My wife comes from Tasmania, a weird and wonderful island off the southern tip of Australia. It has some of the slackest planning provisions in the Southern Hemisphere. As a result, when her friends there build their houses, they invariably do so without the input of an architect or interior designer.
The results inevitably suck. You have staircases in the wrong places, and, in one drastic case, a downstairs lavatory off the main dining room. This house has had a lot of money spent on it; both the bathroom and dining room have been beautifully done. It's just hard to enjoy dinner when you know someone only a thin layer of plasterboard away is on the crapper. An architect would have ensured that these lovely rooms would stay far enough apart to avoid either impinging on the other.
This is why brand architecture is such an important topic for marketers. It is not related to the strength or weakness of individual brands in a portfolio, it's about how they can be best combined, or kept apart, to ensure maximum impact on the market and maximum value to the organisation.
With all the shenanigans in banking at the moment, brand architecture is set to become an even more important topic. If the cavalcade of distressed banks are not nationalised, they are absorbed by rivals. As brand acquires brand, the challenge of maintaining a strategically sensible brand architecture becomes more difficult. Santander, for example, now has to find a place for Bradford & Bingley's savings business and branches next to Abbey and Alliance & Leicester within its group. Meanwhile, Barclays has to absorb the bits of Lehman Brothers it picked up in the garage sale caused by the US investment bank's collapse last month.
However, the mother of all brand architecture case studies is brewing at Lloyds TSB. Its very name tells you how advanced it is at brand architecture. It is about to merge with HBOS, that other maestro of branding. The result? Well, nobody knows. These deals are done by the finance chiefs and the government; only later do the marketers get to try to make some branding sense out of it all.
The less bold option would be to run the banks as separate entities in a house of brands structure.
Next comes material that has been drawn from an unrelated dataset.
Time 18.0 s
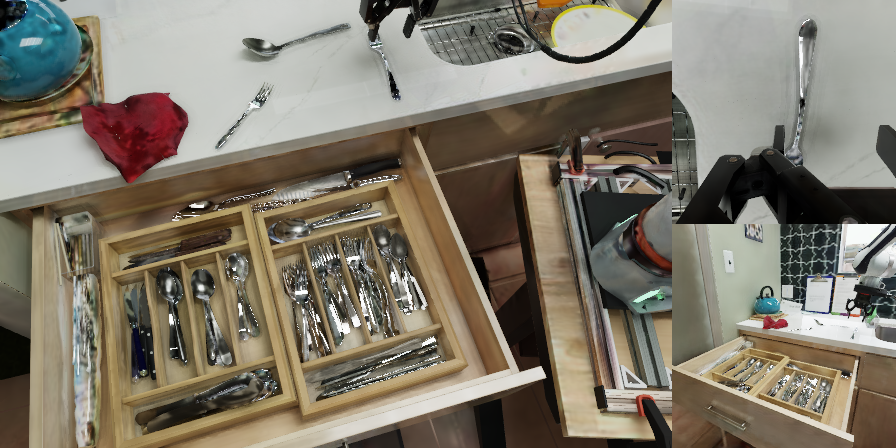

In this scenario, Lloyds TSB's relatively tight brand portfolio would balloon to include Halifax, Bank of Scotland, Birmingham Midshires and Intelligent Finance, plus licensed relationships with Saga, the AA and Sainsbury's. While this kind of structure protects brand equity, employer brand and corporate culture, it makes for very expensive overheads and the kind of super-complexity that got HBOS into trouble in the first place.
A more brutal approach, exemplified by HSBC, is to bundle all the banks into a new entity - one brand offers better strategic focus and more appealing profits. Lloyds TSB's problem is the relative lack of synergy in its portfolio. HSBC spent years acquiring the right banks and building a common culture before merging them, but the shotgun marriage of Lloyds TSB and HBOS is a sudden, incongruous cocktail of different customer segments, contradictory brand positions and contrasting organisational cultures.
Even if Lloyds TSB can come up with an architecture that works, there is still the question of what to call the new organisation. Based on its previous approach, it looks likely that it will follow the model beloved of most UK ad agencies: just keep adding names. We might soon see a bank with a brand based on the ridiculous conflation of Lloyds TSB Halifax Bank of Scotland.
Or LTSBHBOS for short.
- Mark Ritson is an associate professor of marketing and consultant to some of the world's leading brands
30 SECONDS ON ... BANK MERGERS
- The biggest UK high-street banking brands are the product of years of mergers, takeovers and repositionings.
- NatWest, now part of the Royal Bank of Scotland Group (itself an agglomeration of more than 200 banks), came into being in 1970 as National Westminster Bank Limited - the result of the merger of the two biggest high-street banks, the National Provincial Bank, its subsidiary District Bank, and Westminster Bank.
- Lloyds TSB was formed in 1995 by the merger of Lloyds Bank and the Trustee Savings Bank. Its subsidiaries include Scottish Widows.
- Barclays & Co was formed by several banks in London and the provinces in 1896 as a joint stock company. It grew significantly during the early 20th century, and adopted its present structure following a reorganisation in 1985. Its brands include the Woolwich.
- The Hong Kong and Shanghai Banking Corporation gained ownership of Midland Bank in 1992. The HSBC brand was adopted across the group in 1999. Its acquired brands include HFC Bank.